GOODS AND SERVICES TAXNo actions taken by directors to prevent failure to remit HSTAppeal by directors from assessments by Minister under Excise Tax Act (Can.). First Nation was preferred shareholder of corporation. Restaurant on reserve was corporation’s only asset. At board meeting, band presented directors with proposal to put restaurant into bankruptcy. Subsequent to board meeting, two directors worked with company to develop recovery plan. Two directors resigned as directors in February 2007, and restaurant was closed in November 2007. Minister assessed each of two directors, under s. 323 of Part IX of Act, $34,584.84 in respect of failure of corporation to remit net tax in respect of reporting periods ending September 30th and December 31 2006, interest and penalties. Two directors filed notices of objection to assessments. Minister confirmed assessments. Appeals dismissed. Two directors were jointly and severally, or solidarily, liable under s. 323(1) for corporation’s failure to satisfy its remittance obligations under Act. No evidence of actions taken by two directors to prevent failure by corporation to remit HST was provided. It was clear that first director was aware of corporation’s failure to remit its net tax on statutory filing dates. First director should have taken some positive steps to ensure that corporation made HST remittances in timely fashion. First director had not established, on balance of probabilities, that he exercised required degree of care, diligence and skill to prevent failure to remit. It was clear that second director was aware that corporation was suffering from financial difficulties at end of 2005. Second director took no positive steps to assure himself that corporation was remitting HST. Second director could not avail himself of due diligence defence provided in s. 323(3). Power v. Canada (July 27, 2011, T.C.C., D’Arcy J., File No. 2010-1670(GST)I; 2010-1671(GST)I) 205 A.C.W.S. (3d) 272 (18 pp.).
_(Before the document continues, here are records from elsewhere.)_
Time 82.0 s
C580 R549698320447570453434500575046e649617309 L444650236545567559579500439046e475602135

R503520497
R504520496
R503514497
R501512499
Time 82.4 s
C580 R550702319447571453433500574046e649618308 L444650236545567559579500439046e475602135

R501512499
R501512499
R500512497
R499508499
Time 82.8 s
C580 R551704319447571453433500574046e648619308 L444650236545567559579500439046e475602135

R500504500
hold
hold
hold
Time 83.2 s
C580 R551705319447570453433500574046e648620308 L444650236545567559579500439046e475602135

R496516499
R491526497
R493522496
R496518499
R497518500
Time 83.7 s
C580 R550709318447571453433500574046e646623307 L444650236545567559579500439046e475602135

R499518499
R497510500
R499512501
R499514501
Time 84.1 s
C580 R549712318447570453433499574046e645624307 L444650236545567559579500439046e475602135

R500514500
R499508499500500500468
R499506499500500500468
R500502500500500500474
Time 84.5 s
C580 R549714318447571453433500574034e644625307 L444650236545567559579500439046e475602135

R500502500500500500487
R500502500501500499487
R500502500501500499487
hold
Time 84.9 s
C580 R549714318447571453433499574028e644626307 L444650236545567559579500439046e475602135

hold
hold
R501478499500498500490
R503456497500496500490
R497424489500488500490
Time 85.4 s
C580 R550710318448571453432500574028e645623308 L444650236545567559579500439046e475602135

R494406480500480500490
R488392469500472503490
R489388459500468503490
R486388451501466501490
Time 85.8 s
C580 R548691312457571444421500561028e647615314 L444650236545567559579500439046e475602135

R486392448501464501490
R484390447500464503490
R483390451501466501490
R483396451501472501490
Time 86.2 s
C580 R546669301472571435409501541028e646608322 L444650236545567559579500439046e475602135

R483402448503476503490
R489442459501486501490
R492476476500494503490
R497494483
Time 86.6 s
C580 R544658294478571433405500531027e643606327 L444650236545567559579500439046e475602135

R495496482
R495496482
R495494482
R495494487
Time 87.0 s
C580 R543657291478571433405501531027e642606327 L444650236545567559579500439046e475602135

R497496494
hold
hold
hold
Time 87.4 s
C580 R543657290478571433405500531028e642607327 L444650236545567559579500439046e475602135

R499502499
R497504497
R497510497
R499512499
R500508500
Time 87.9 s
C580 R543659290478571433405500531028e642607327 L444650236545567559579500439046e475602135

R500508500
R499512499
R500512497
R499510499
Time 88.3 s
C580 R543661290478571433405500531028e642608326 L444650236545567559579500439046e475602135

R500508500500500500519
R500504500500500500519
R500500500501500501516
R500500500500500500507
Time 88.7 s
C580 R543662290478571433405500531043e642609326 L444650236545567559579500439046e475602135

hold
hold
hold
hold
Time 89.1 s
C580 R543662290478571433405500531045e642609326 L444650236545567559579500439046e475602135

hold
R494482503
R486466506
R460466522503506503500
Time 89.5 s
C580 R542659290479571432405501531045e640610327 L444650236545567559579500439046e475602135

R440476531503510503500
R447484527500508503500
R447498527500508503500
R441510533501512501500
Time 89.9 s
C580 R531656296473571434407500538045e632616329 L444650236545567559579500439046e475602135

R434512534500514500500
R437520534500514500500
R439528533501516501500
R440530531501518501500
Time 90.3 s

GOODS AND SERVICES TAXMinister not statute-barred from assessing taxpayer more than four years after corporation filed returnsAppeal by taxpayer from assessment by Minister under Excise Tax Act (Can.). Taxpayer was director of corporation. Corporation failed to remit GST for reported period ending February 28, 1994 to May 31, 1999. Taxpayer was assessed by way of director’s liability assessment. Appeal dismissed. Minister was not statute-barred from assessing taxpayer more than four years after corporation filed its returns. Due diligence defence was not applicable. Taxpayer could not successfully argue that he was assessed more than two years after ceasing to be director. Siow v. Canada (June 14, 2011, T.C.C., Pizzitelli J., File No. 2008-3820(GST)G) 204 A.C.W.S. (3d) 938 (19 pp.).